Mongoose: Score query then sort by score - non text fields - mongodb

In my db, I have a collection of books.
Each have:
a count of upvotes
a count of downvotes
a count of views
I would like to sort my db by scoring as follows:
upvote: 8 points
downvote: -4 points
view: 1/2 point
So the score will be:
(NumberOfViews*(1/2)) + (NumberOfDownvotes*-4)+ (NumberOfUpvotes*8)
So if I have:
book1 = {name:'book1', views:3000,upvotes:340, downvotes:120}
book2 = {name:'book2', views:9000,upvotes:210, downvotes:620}
book3 = {name:'book3', views:7000,upvotes:6010, downvotes:2}
The score should be:
book1Score = 3740
book2Score = 3700
book3Score = 51572
And the query should output
book3,book1,book2
How can I achieve such a thing in mongoose?

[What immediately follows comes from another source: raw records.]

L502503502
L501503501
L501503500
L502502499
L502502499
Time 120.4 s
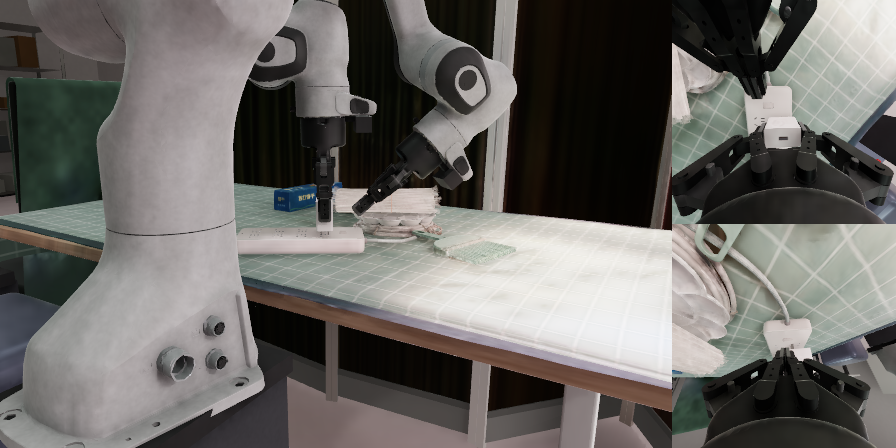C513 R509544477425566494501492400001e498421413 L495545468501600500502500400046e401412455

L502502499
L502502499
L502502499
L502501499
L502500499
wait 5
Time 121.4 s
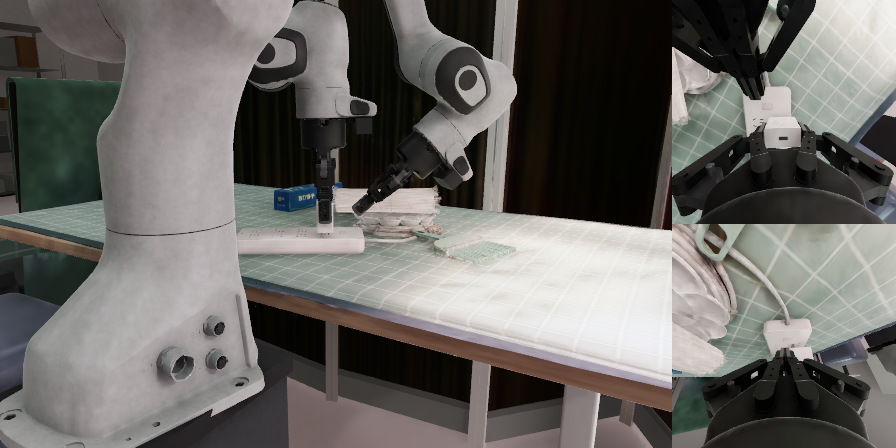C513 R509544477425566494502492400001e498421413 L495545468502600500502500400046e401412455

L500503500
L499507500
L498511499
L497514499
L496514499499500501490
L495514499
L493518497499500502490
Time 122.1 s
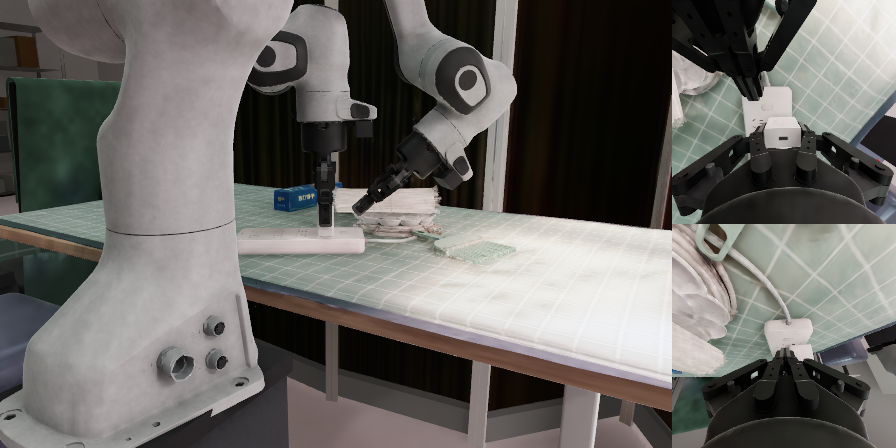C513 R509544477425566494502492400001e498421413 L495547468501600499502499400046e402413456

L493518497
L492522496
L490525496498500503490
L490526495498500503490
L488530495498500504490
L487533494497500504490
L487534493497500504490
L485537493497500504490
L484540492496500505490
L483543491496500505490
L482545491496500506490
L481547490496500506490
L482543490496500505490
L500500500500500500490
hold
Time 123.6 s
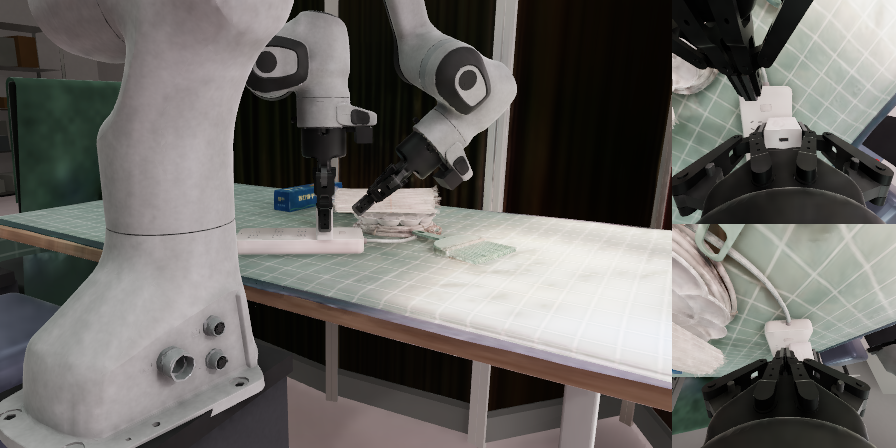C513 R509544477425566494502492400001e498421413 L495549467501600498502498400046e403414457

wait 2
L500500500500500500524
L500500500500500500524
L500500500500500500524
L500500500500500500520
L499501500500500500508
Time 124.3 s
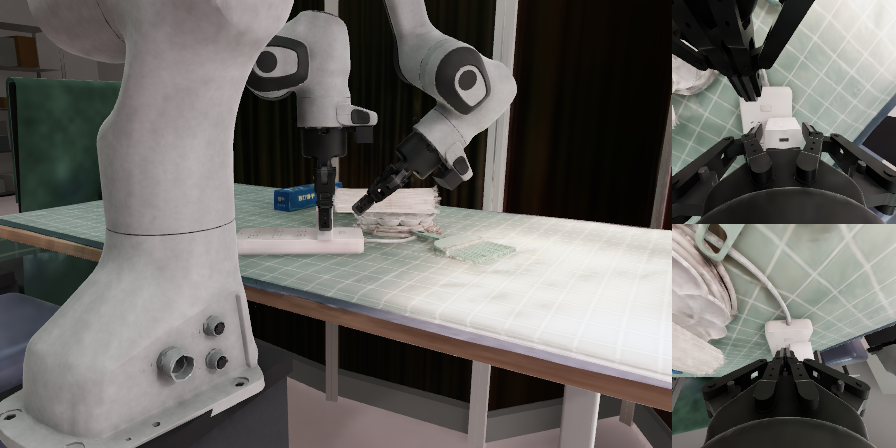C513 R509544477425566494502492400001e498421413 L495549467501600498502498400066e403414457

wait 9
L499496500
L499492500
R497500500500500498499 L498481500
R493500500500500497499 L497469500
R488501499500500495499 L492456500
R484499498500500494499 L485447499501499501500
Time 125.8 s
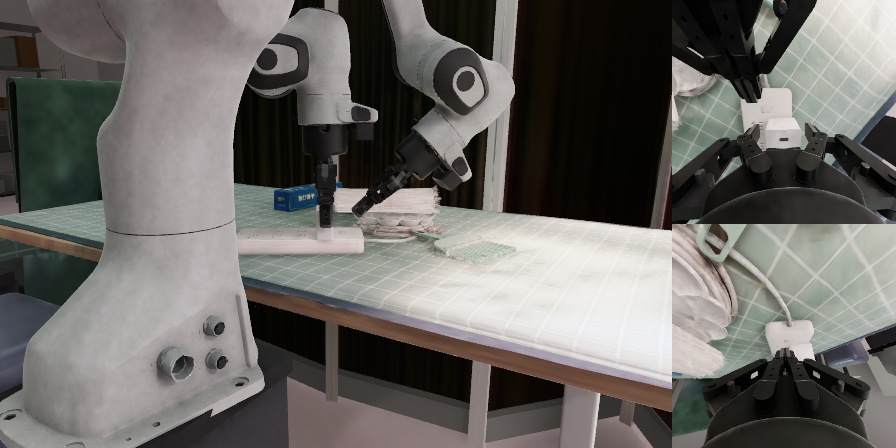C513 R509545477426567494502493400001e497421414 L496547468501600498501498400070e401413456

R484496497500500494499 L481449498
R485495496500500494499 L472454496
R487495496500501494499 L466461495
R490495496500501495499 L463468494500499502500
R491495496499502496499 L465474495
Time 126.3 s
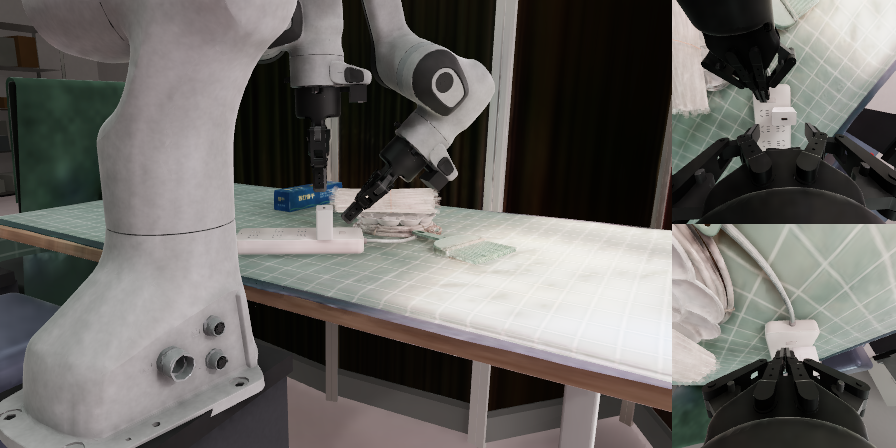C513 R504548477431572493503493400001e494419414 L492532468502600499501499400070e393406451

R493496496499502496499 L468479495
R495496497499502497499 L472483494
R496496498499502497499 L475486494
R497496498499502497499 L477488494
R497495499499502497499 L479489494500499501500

Bonus: What if I want records that are more recent to rank higher than older records on that same query?
Thanks

Well I ended up doing it all inside mongoose.

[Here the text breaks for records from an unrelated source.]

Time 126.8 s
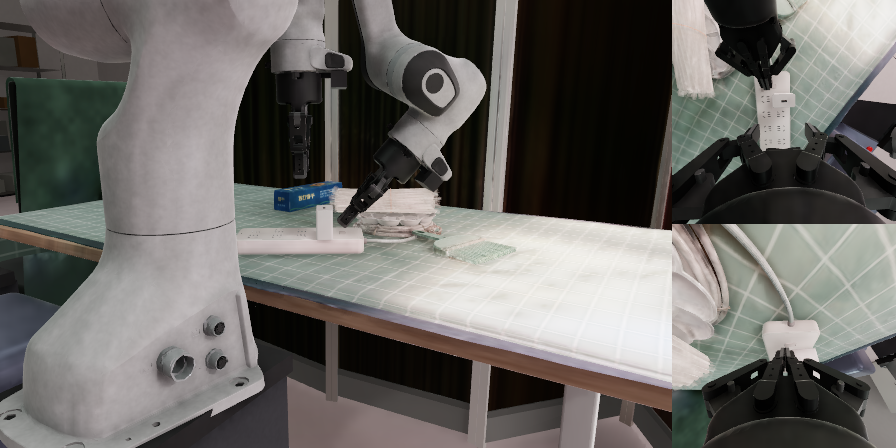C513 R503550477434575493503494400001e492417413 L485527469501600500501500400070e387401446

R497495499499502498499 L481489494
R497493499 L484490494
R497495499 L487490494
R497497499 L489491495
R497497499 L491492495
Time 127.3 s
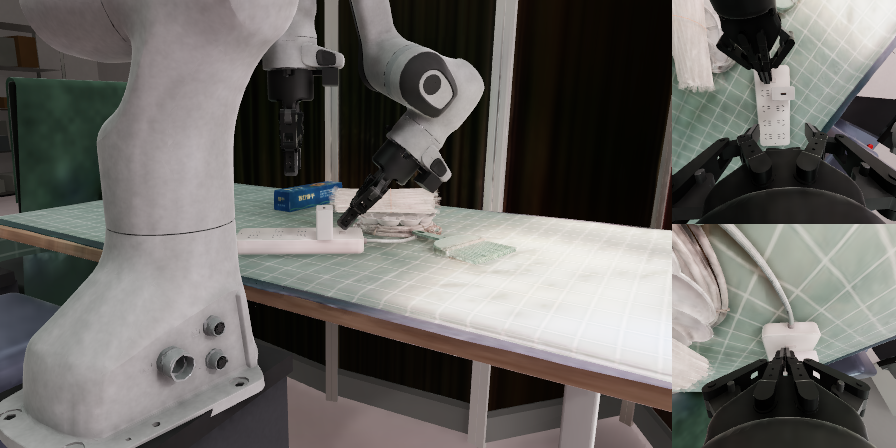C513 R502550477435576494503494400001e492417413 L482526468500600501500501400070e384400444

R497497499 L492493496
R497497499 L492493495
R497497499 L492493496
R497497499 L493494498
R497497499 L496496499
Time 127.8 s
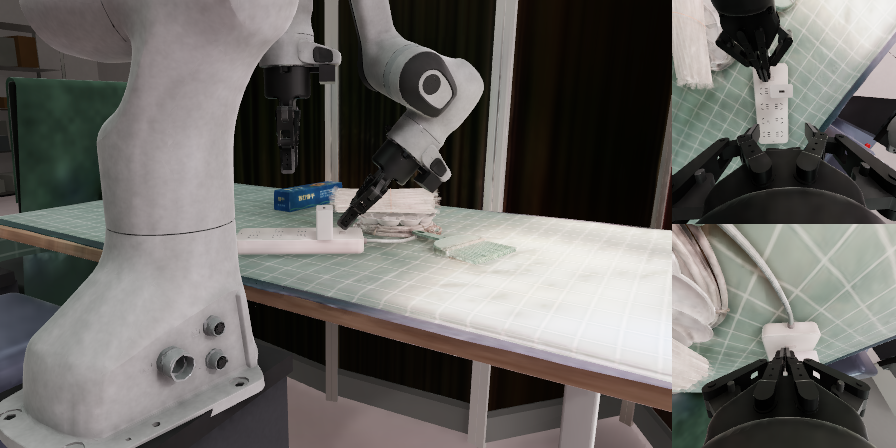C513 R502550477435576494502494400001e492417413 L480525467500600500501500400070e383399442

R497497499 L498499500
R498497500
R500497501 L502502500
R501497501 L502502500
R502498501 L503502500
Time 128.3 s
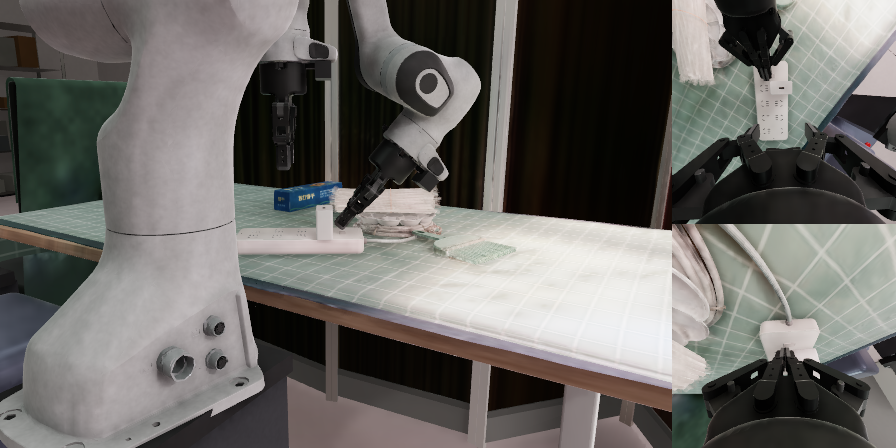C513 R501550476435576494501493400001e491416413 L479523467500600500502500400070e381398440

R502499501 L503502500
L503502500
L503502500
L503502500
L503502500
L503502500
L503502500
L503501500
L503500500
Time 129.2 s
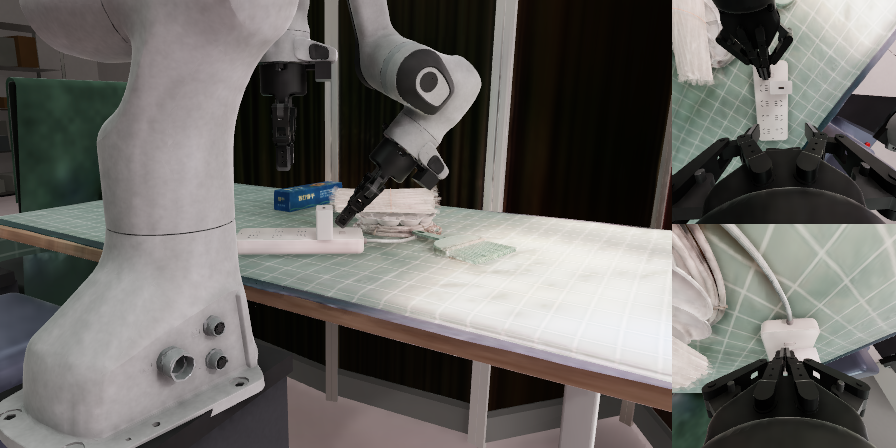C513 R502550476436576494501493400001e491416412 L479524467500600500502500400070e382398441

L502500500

I run this query every 24 hours to re-score my collection.
Book.aggregate(
[
//I match my query
{$match:query},
{
$project: {
//take the id for reference
_id: 1,
//calculate the score of the views
viewScore: {
$multiply: [ "$views", 0.5 ]
},
//calculate the score of the upvotes
upvoteScore: {
$multiply: [ {$size: '$upvotes'}, 8 ]
},
//calculate the score of the downvotes
downvoteScore: {
$multiply: [ {$size: '$downvotes'}, -4 ]
}
}
},
{
//project a second time
$project: {
//take my id for reference
_id: 1,
//get my total score
score: {
$add:['$viewScore','$upvoteScore','$downvoteScore']
},
}
},
//sort by the score.
{$sort : {'score' : -1}},
]
)

I think the best way would be to query mongoose for the list of book then do the sorting yourself.
Something like:
// Get query results from mongoose then ...
books.sort((a,b) => {
return ((a.views*(1/2))+(a.downvotes*-4)+(a.upvotes*8))-((b.view*(1/2))+ b.downvotes*-4)+(b.upvotes*8))
});
This would sort the books in ascending order of highest points
EDIT: The above answer is for sorting after you've received the query. (And also just realized you want descending for above^ so just switch the placement to be b - a)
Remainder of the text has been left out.